El Zahorí

Chabola

Behind our house the land rises quickly into the Sierra de Peñas Blancas, an east-to-west ridge of exposed rocky outcrops. Clambering up there during the height of summer would be, at best, uncomfortable – there’s no shade at all – but with the onset of more autumnal weather I decide to take a short hike up the stony track that winds through the gorse and scrub to reacquaint myself with the rugged landscape up there.

It’s hard to imagine how anybody could make any use of this wilderness, but some hardy souls eke out a living of sorts, grazing sheep or goats. The occasional square sign denoting a particular tract as coto deportivo de caza (hunting land) serves to remind me that anybody else I run into up here may well be armed. I congratulate myself on having worn a bright colour.

On first moving here, some six years or so ago, I was at first puzzled by a knee-high ring of mud-jointed stones half hidden by weeds at the furthest extreme of our newly-acquired property. The explanation lies a little way along this mountain track. Faced with the rugged conditions up in the mountains, each pastor, or shepherd, would construct a rough shelter to give him some rude home comforts (or at least a roof) while up there tending to his animals. While most of these shelters have met the same fate as the example I have at home, many others are still in use, including the one that now appears beyond the dry stone wall that borders the camino.

A sudden “Ay, buenas tardes, Felipe” makes me start a little. The round stone refuge beside the mountain track belongs to our neighbour D, a middle-aged pastor whose sheep can just be heard higher up the slope by the hollow clank of their bells. The shape of the shelter should come as no surprise, as everything about D has a certain stocky roundness to it; the pork pie hat, the round face with ever-present smile, and the slightly rotund, though not unfit, bearing. His elderly Range Rover is perched at a precarious-looking angle among the bracken on the uphill side of the track. D is doing something industrious with a pocket knife and a roll of twine, while his faithful and flabby mastín looks on approvingly.

I greet him and offer some jokey congratulation on his having chosen a British car for this harsh terrain. He explains that he bought it new, now nearly thirty years ago.
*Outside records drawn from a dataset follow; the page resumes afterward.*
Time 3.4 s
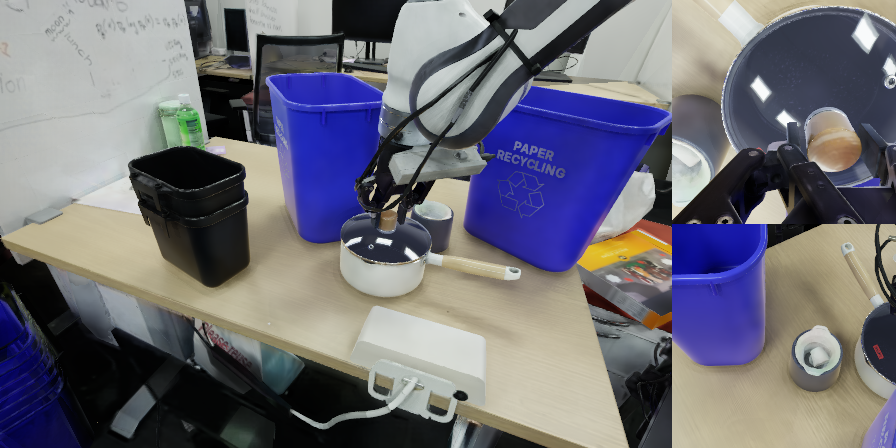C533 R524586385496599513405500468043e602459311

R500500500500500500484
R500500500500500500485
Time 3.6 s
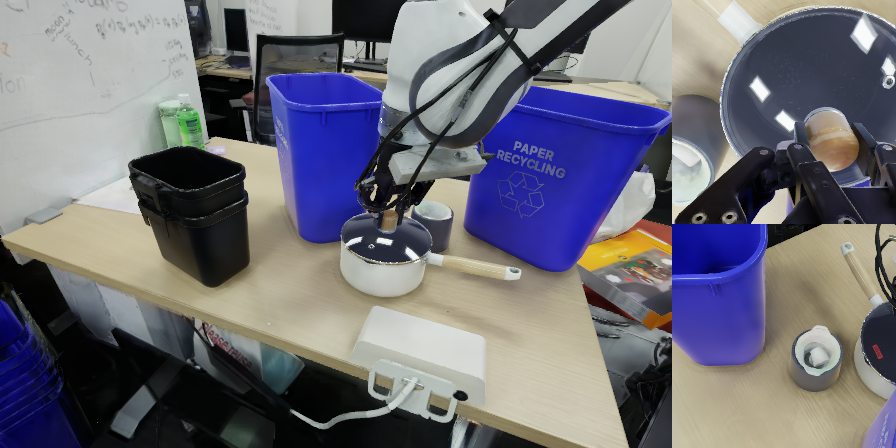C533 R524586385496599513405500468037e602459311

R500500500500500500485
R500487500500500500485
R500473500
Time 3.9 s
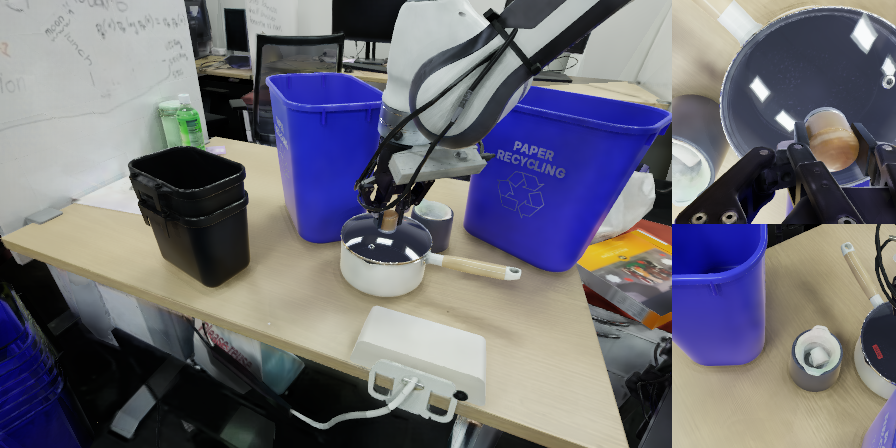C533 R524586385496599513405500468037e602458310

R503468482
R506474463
It must have been quite an event in the village back then, a new and imported vehicle like this, I comment. “I had some good fortune” he says enigmatically, with a twinkle of the eye. I wait for more, but the twinkle is all I’m going to get.
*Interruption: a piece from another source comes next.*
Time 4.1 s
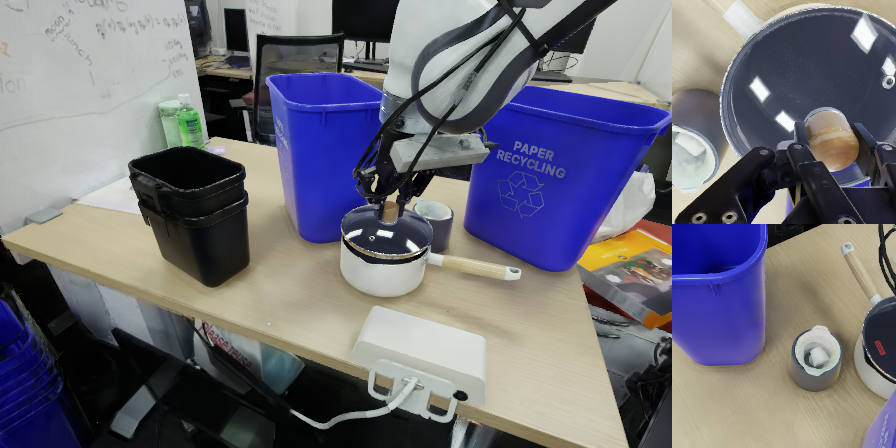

A fading poster in the car’s rear window promotes his other role within the local community; D is, as well as a shepherd, a zahorí, or water diviner. In most of the developed world, technology has erased this activity from the social scene, or at least reduced it to some form of sideshow curiosity. Here in rural Spain, though, the role still carries some credibility, and it’s quite usual to see a zahorí present when the big drilling rigs arrive at somebody’s farm or finca to sink a new sondeo.

The trick, he explains to me, is to find the place where two underground currents converge. That, apparently, is the place to drill your well. D is proud to show off the tools of his trade; two L-shaped copper rods that are held out forwards, and change their direction, he claims, depending on the directions of subterranean fracture lines; a pendulum on a fine chain; sharpened lengths of olive wood whose purpose he enthusiastically explains without my managing to grasp it.
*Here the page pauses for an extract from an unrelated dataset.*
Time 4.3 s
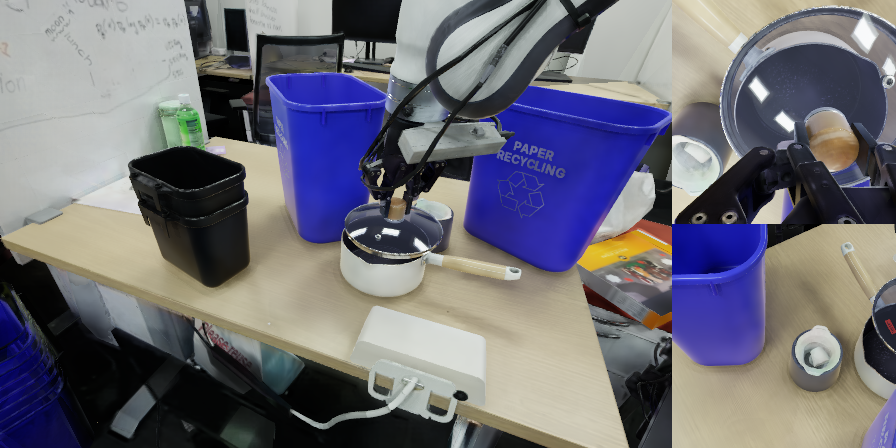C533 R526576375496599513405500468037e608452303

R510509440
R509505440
“Being a zahorí is not something you can learn,” he explains, “it’s in you or it isn’t. It’s in the blood – my father was a zahorí, I inherited the skill from him.” He goes on to relate how he and his fellows do not officially charge for this work, but that it’s customary for the grateful owner of a productive new borehole to recompense them with a little cash handout.

As a one-time scientist and all-time skeptic I want to challenge all of this – the wholly anecdotal or empirical evidence, the lack of a proper experimental control, the entire pseudo-science vibe of his so-called radiestesia. But I’m somehow beyond that. D is not trying to convince me of anything – that my life choices are going to destroy the world, that I need to find a path to salvation, that technology is the root of some unseen evil, or that I need to cultivate an invisible friend. Frankly, he doesn’t care whether I believe this crap or not. He’s happy with what he does, and he has enough convinced clients to keep the tradition alive and make enough for a few extra copas every now and again. Maybe, in the end, that’s the skill that he inherited so successfully from his father.

I could challenge him with this, I suppose, but I know I wouldn’t receive any useful sort of answer. Just his usual smile and that twinkle of the eye.

4 thoughts on “El Zahorí

  1. I enjoyed the read…never met one of these guys..sounds fun.Love to see him in action.The old ways are the best and probably led to much less abuse of water as they probably only found it once in a while! Nowadays.technology has meant overdrilling and extraction leading to all kinds of crazy lack of water situations throughout rural Spain eg the almost total disappearance of the Tablas de Daimiel.

  2. There is a certain frisson walking among the cotos de caza, isn’t there. hearing shots ring out around me when walking in the hills near here certainly put a string in my step. I enjoyed this and zahorí is a wonderful word!

    • I used to think the shots were happening way up in the hills, but then I found spent cartridges just a hundred yards or so from home. Keep my head down since then.